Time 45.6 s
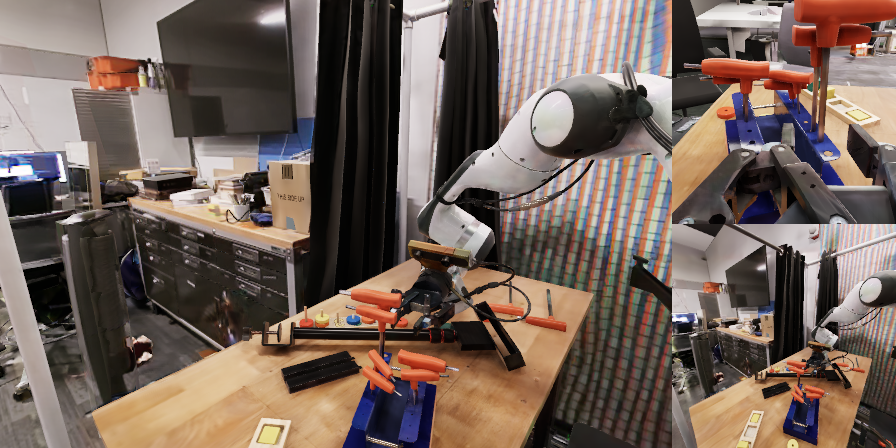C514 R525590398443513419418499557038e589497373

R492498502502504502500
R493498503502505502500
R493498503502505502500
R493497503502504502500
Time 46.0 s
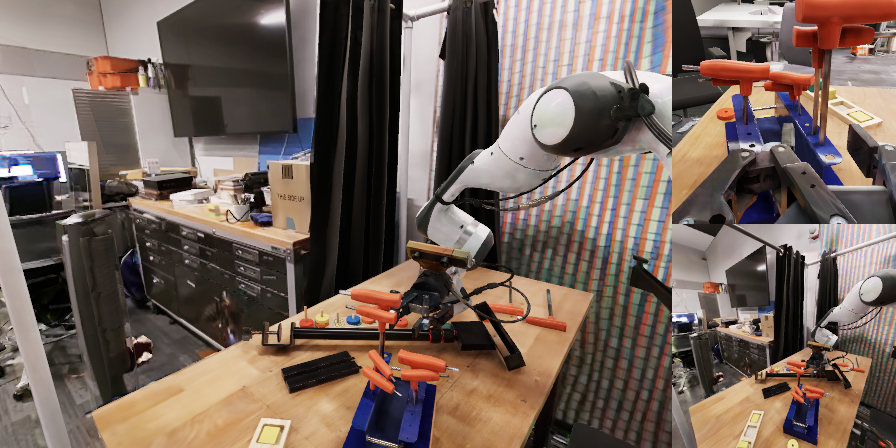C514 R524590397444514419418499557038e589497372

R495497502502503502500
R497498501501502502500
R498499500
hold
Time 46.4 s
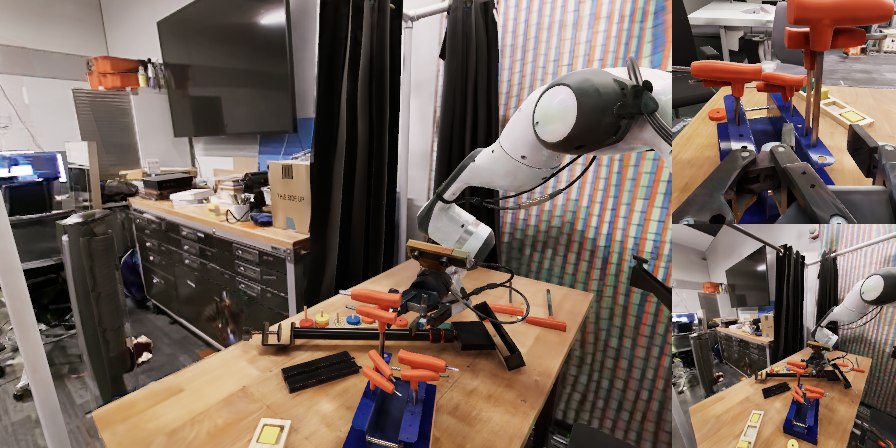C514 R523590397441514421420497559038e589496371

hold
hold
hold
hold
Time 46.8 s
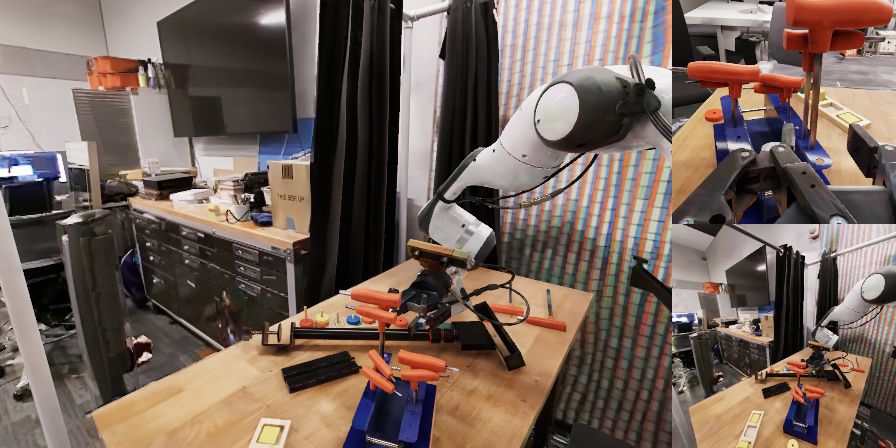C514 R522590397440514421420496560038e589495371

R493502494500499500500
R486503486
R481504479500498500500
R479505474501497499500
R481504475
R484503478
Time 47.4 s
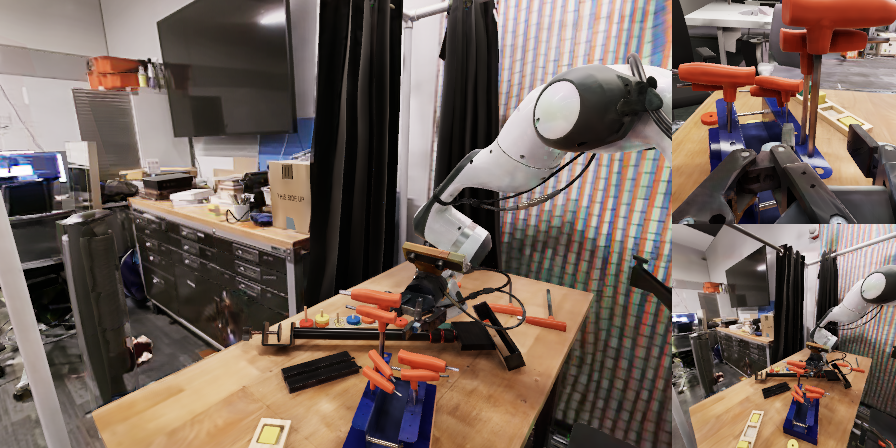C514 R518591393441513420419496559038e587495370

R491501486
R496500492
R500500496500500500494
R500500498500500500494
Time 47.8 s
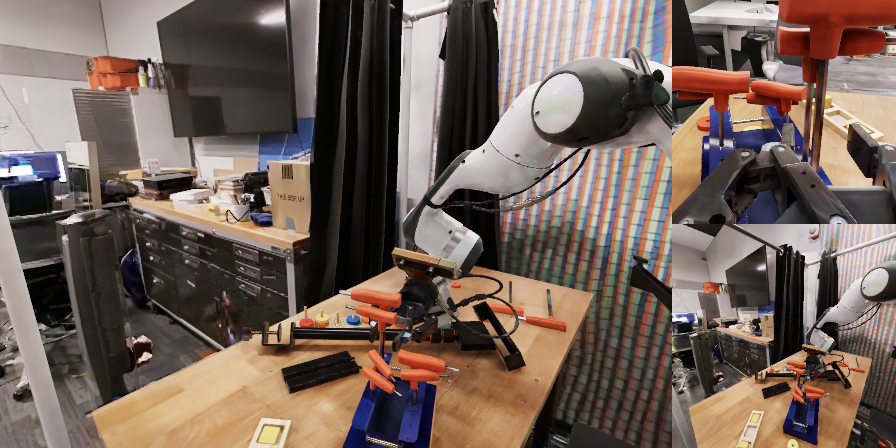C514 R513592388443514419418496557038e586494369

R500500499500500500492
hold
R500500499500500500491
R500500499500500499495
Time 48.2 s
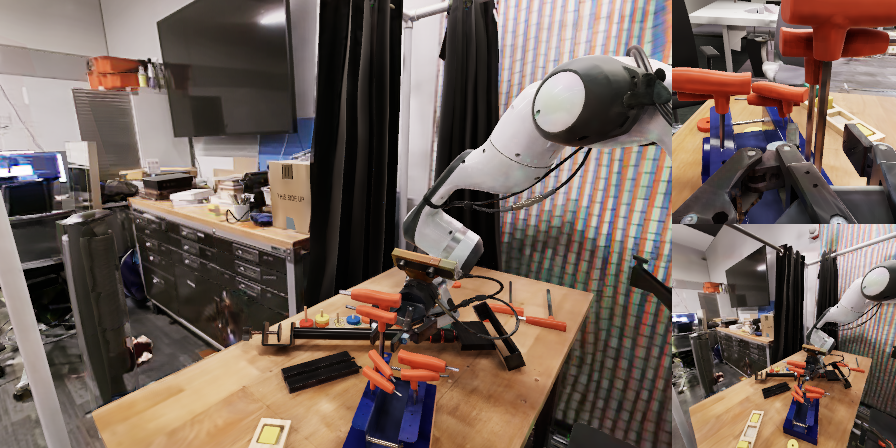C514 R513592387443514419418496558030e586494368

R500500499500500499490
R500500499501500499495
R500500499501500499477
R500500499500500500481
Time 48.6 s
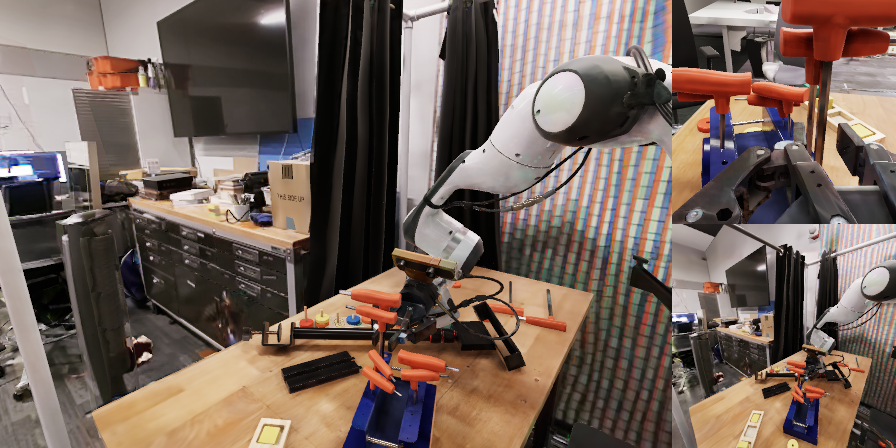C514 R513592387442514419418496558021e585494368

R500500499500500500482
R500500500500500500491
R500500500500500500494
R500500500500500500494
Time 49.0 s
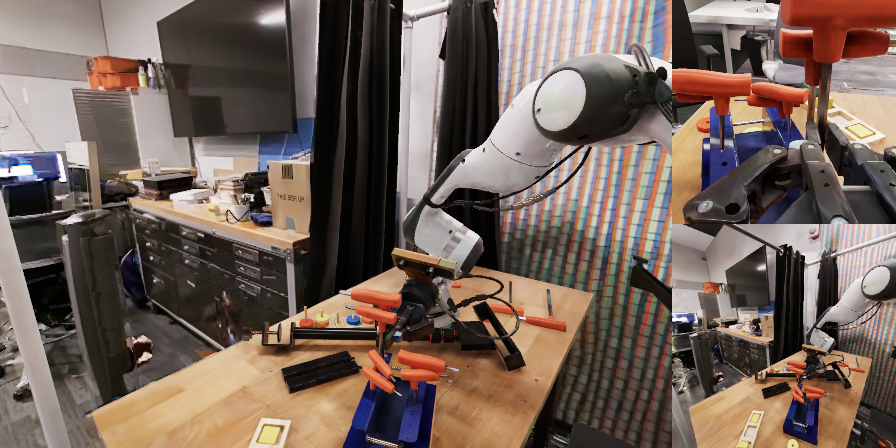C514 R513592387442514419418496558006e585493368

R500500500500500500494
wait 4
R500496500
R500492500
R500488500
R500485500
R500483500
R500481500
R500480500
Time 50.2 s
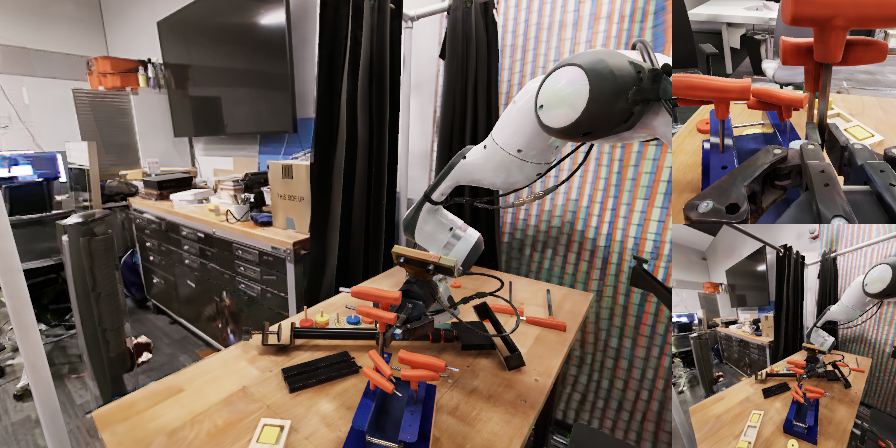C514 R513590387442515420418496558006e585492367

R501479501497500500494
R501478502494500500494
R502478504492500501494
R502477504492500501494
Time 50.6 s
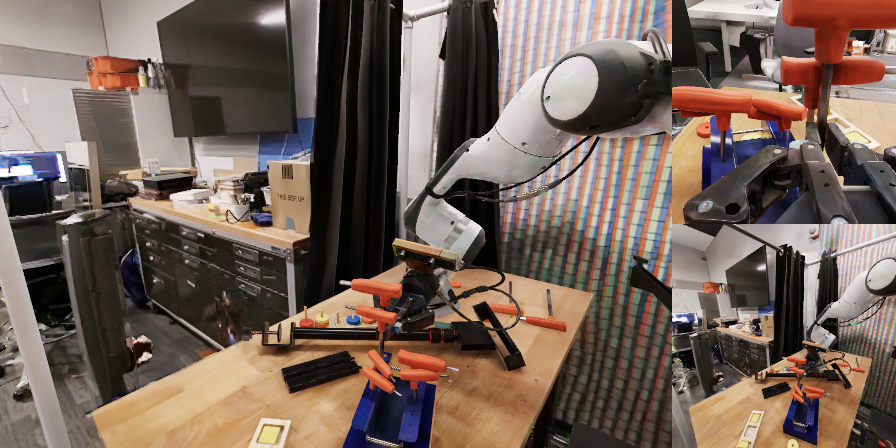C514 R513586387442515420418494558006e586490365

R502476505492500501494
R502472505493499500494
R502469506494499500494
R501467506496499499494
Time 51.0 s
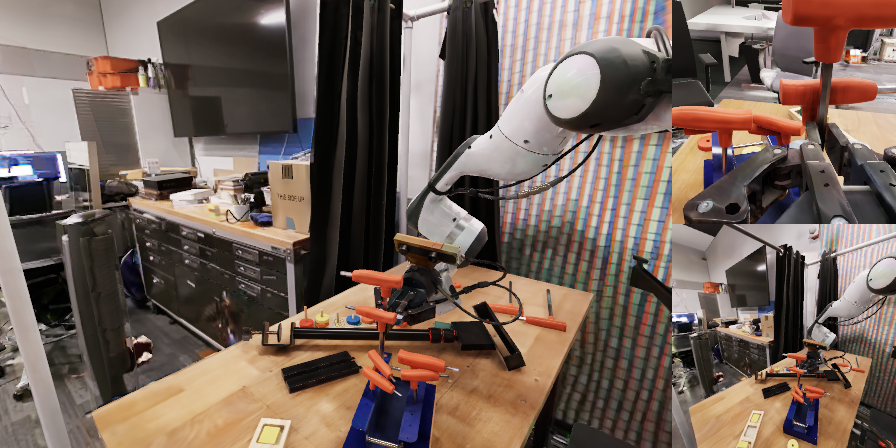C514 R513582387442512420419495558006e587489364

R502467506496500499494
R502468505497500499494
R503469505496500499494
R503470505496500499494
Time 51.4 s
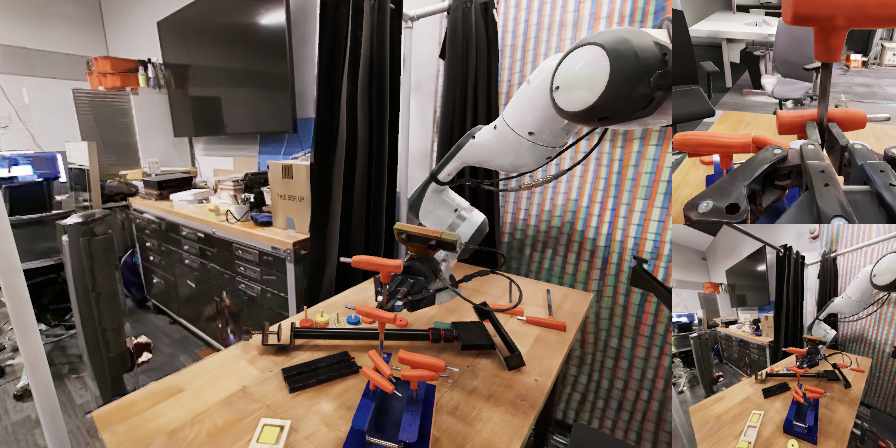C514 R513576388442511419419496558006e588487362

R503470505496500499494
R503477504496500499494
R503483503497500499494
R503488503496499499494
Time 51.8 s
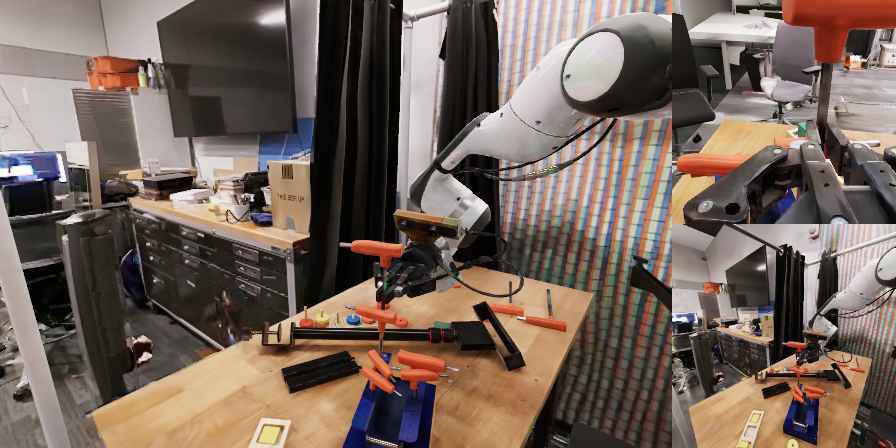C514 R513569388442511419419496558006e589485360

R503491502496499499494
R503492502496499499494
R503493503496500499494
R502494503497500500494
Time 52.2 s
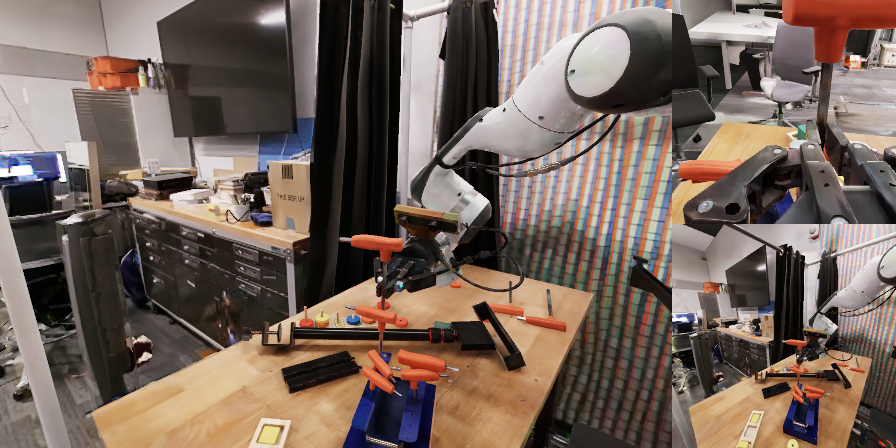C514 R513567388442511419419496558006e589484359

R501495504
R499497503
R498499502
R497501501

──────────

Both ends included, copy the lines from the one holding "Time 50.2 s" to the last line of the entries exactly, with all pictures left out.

Time 50.2 s
C514 R513590387442515420418496558006e585492367

R501479501497500500494
R501478502494500500494
R502478504492500501494
R502477504492500501494
Time 50.6 s
C514 R513586387442515420418494558006e586490365

R502476505492500501494
R502472505493499500494
R502469506494499500494
R501467506496499499494
Time 51.0 s
C514 R513582387442512420419495558006e587489364

R502467506496500499494
R502468505497500499494
R503469505496500499494
R503470505496500499494
Time 51.4 s
C514 R513576388442511419419496558006e588487362

R503470505496500499494
R503477504496500499494
R503483503497500499494
R503488503496499499494
Time 51.8 s
C514 R513569388442511419419496558006e589485360

R503491502496499499494
R503492502496499499494
R503493503496500499494
R502494503497500500494
Time 52.2 s
C514 R513567388442511419419496558006e589484359

R501495504
R499497503
R498499502
R497501501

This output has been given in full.